Recall your retail time series data (from Exercise 7 in Section 2.10). Decompose the series using X-11. Does it reveal any outliers, or unusual features that you had not noticed previously?

Answer:

This doesn’t seem to reveal much outlier, it also captures the irregular, which is interesting to see more noises in the graph.

library(seasonal)
## 
## Attaching package: 'seasonal'
## The following object is masked from 'package:tibble':
## 
##     view
x_11 <- seed |>
  model(x11 = X_13ARIMA_SEATS(Turnover ~ x11())) |>
  components()

autoplot(x_11) 

3.9

  1. Write about 3–5 sentences describing the results of the decomposition. Pay particular attention to the scales of the graphs in making your interpretation.

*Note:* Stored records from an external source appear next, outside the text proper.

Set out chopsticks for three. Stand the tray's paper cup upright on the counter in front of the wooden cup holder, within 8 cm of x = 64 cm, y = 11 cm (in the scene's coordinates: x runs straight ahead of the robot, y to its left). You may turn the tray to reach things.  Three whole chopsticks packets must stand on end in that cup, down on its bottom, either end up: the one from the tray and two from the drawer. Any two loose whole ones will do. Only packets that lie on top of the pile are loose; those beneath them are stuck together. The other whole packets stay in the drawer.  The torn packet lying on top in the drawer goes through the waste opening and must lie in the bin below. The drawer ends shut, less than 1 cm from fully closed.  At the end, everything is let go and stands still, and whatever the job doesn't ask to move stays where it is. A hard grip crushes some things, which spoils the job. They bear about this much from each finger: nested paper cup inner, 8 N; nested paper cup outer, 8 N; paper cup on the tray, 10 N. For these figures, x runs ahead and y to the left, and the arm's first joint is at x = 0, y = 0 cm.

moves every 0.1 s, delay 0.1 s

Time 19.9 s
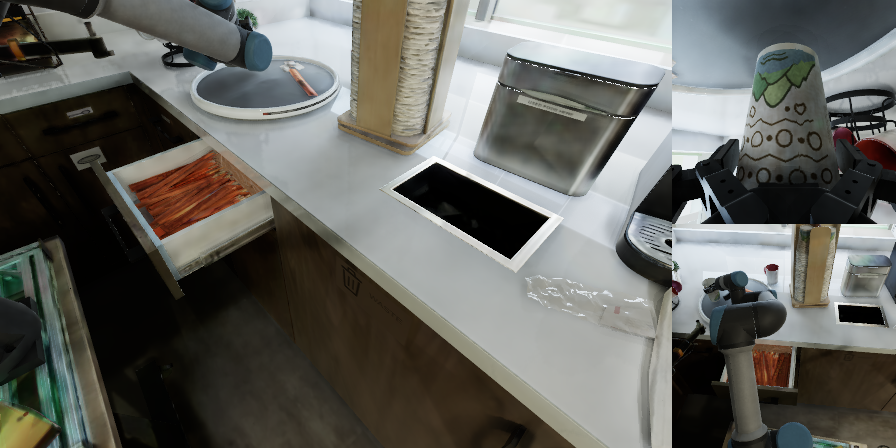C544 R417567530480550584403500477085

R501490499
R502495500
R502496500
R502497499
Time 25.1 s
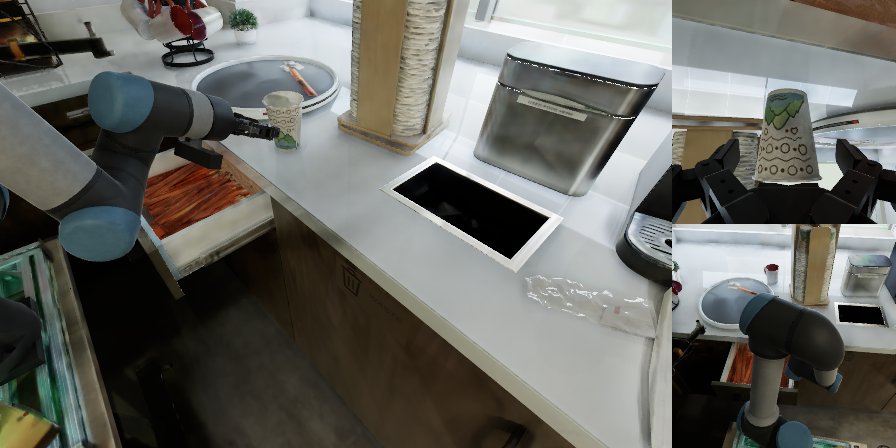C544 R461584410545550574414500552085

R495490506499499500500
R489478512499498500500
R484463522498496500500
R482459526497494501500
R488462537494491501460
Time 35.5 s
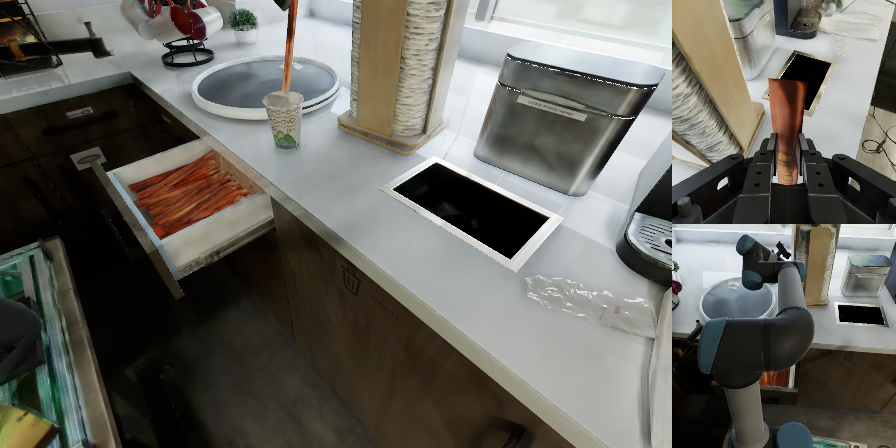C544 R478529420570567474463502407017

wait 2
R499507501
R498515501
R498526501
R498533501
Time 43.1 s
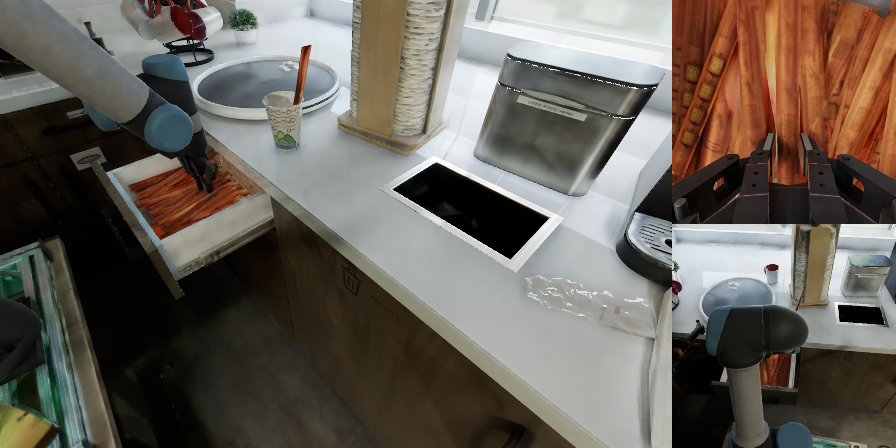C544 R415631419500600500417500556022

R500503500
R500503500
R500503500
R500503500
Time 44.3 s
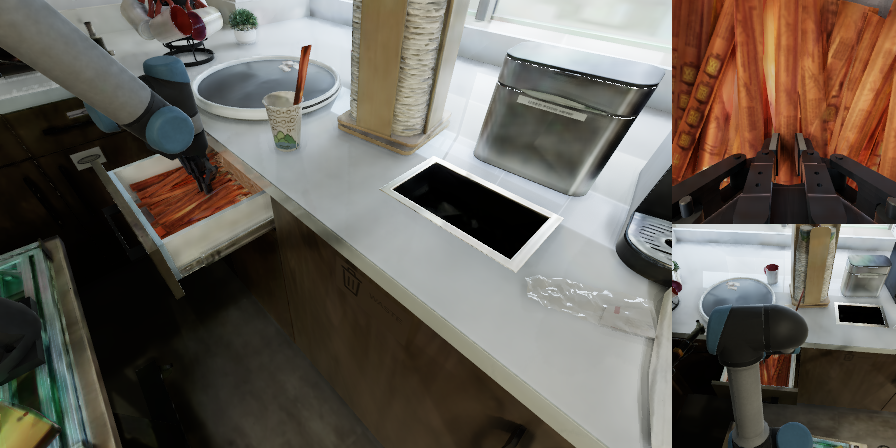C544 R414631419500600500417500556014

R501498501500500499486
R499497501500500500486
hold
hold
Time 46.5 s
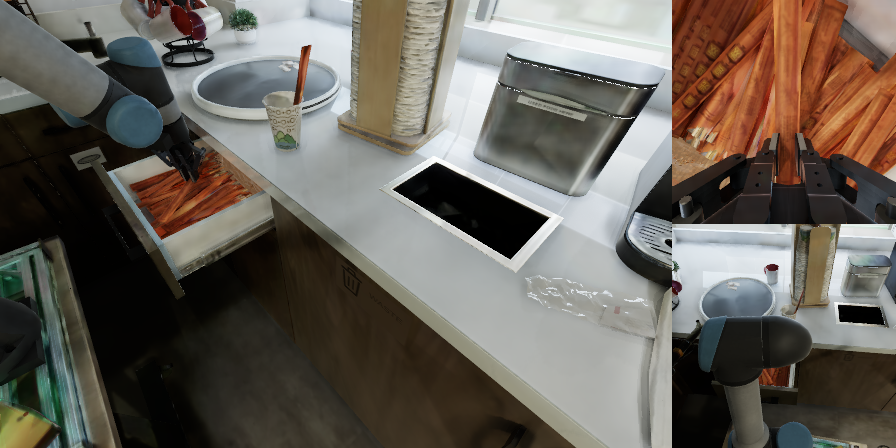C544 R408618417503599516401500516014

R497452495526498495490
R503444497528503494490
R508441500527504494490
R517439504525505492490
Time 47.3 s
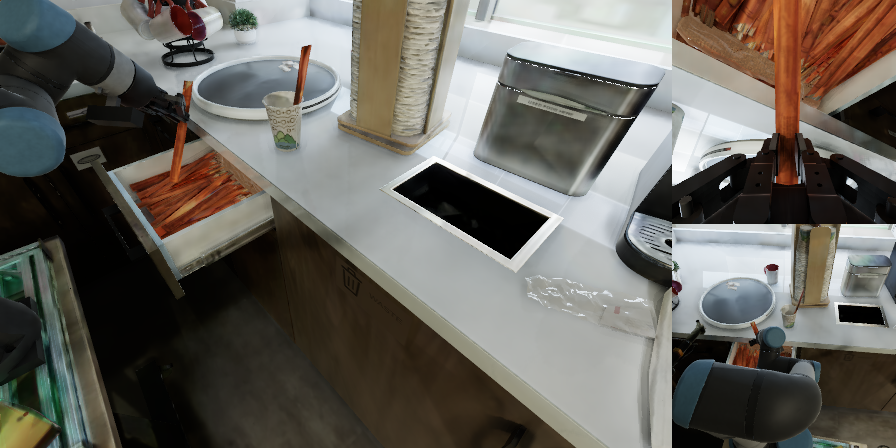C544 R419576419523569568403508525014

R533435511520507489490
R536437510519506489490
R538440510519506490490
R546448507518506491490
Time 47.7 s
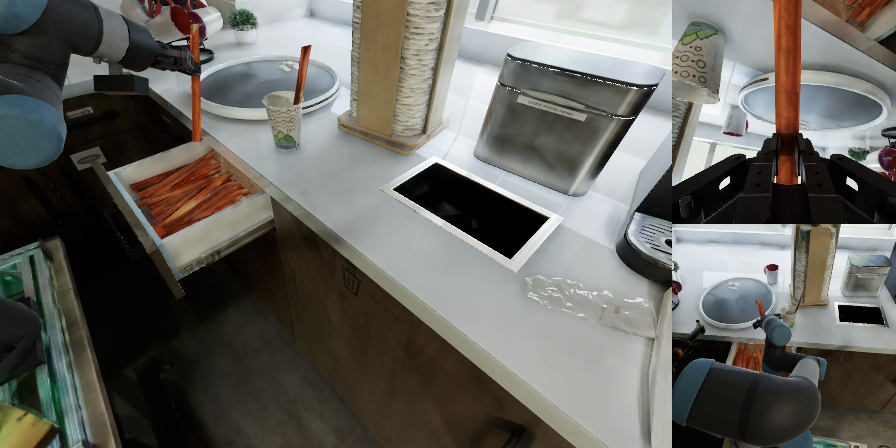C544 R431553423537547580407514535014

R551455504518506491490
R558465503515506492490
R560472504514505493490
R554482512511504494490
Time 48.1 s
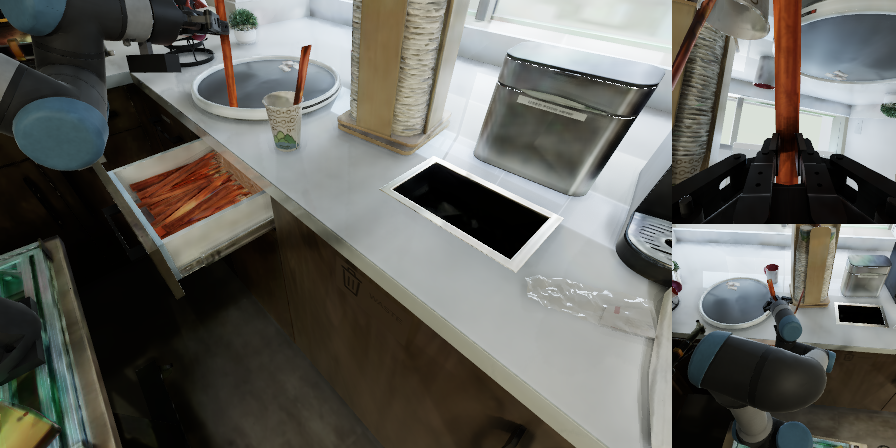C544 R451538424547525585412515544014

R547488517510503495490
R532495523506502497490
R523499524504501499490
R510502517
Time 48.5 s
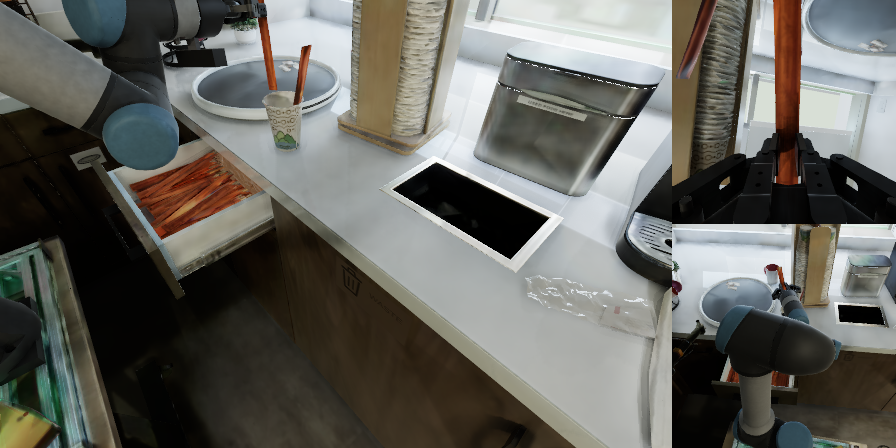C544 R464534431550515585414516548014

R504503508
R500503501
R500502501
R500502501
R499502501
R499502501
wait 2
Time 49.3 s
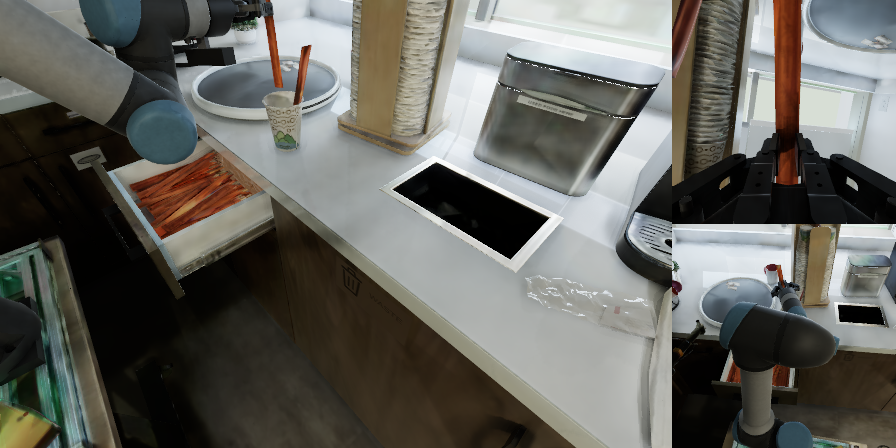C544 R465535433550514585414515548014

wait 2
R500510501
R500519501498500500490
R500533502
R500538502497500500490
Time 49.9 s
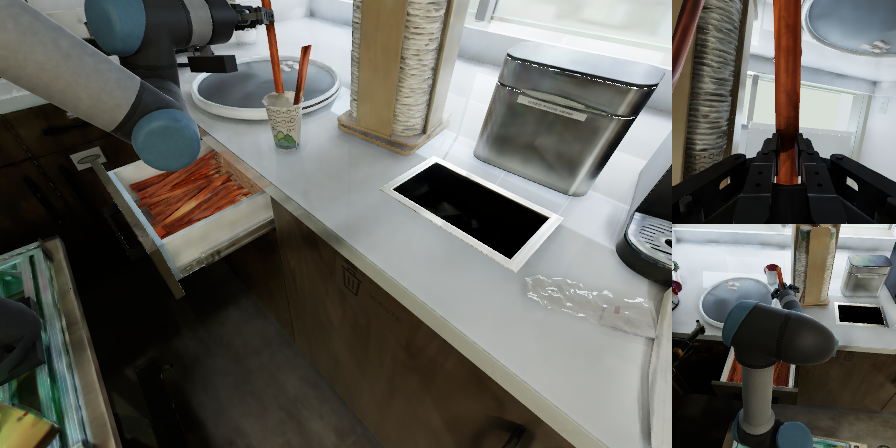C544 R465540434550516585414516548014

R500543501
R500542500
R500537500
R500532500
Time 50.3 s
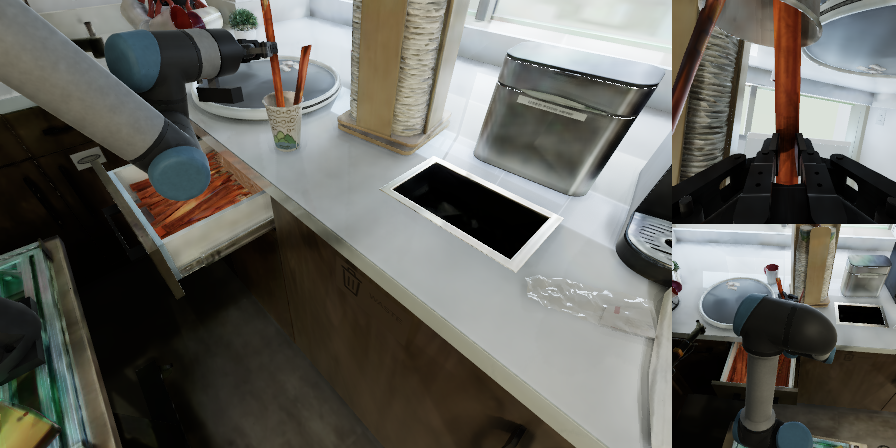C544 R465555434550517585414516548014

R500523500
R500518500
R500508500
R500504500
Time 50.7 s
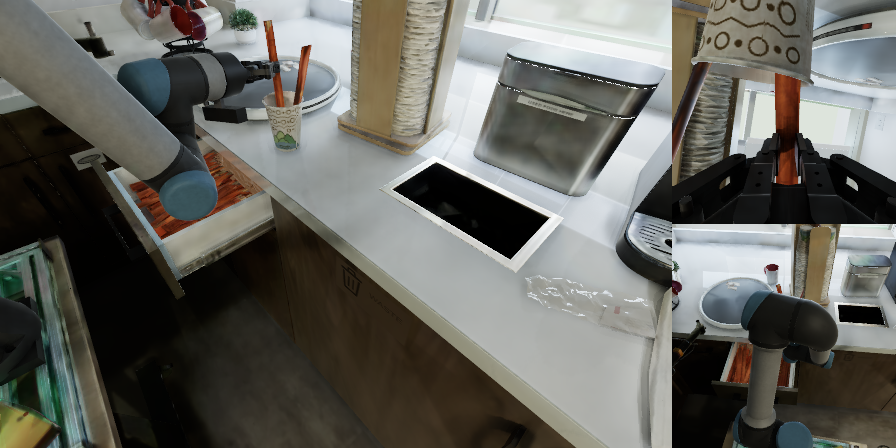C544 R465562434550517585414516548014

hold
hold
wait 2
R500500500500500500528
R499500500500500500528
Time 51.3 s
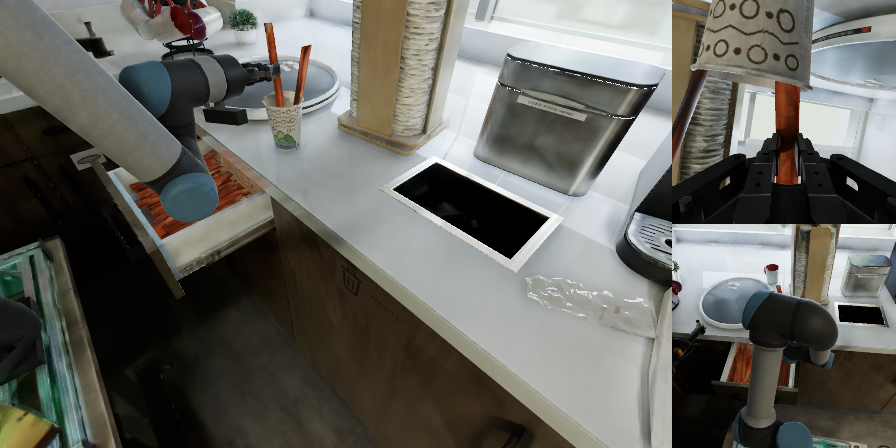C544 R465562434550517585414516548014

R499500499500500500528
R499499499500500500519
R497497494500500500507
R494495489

  2. Is the recession of 1991/1992 visible in the estimated components?

    Answer:

    1. The trend is increasing consistently in the number of the civilian labor force in Australia. The seasonal change overtime are consistent, but seems to have wider increase and decrease as year goes. The remainder seems to have a large dip around 1992, going to negative 400. That probably mean there were probably something big like the recession.
    2. It is quite visible in the remainder, is drop drastically around 1991/1992.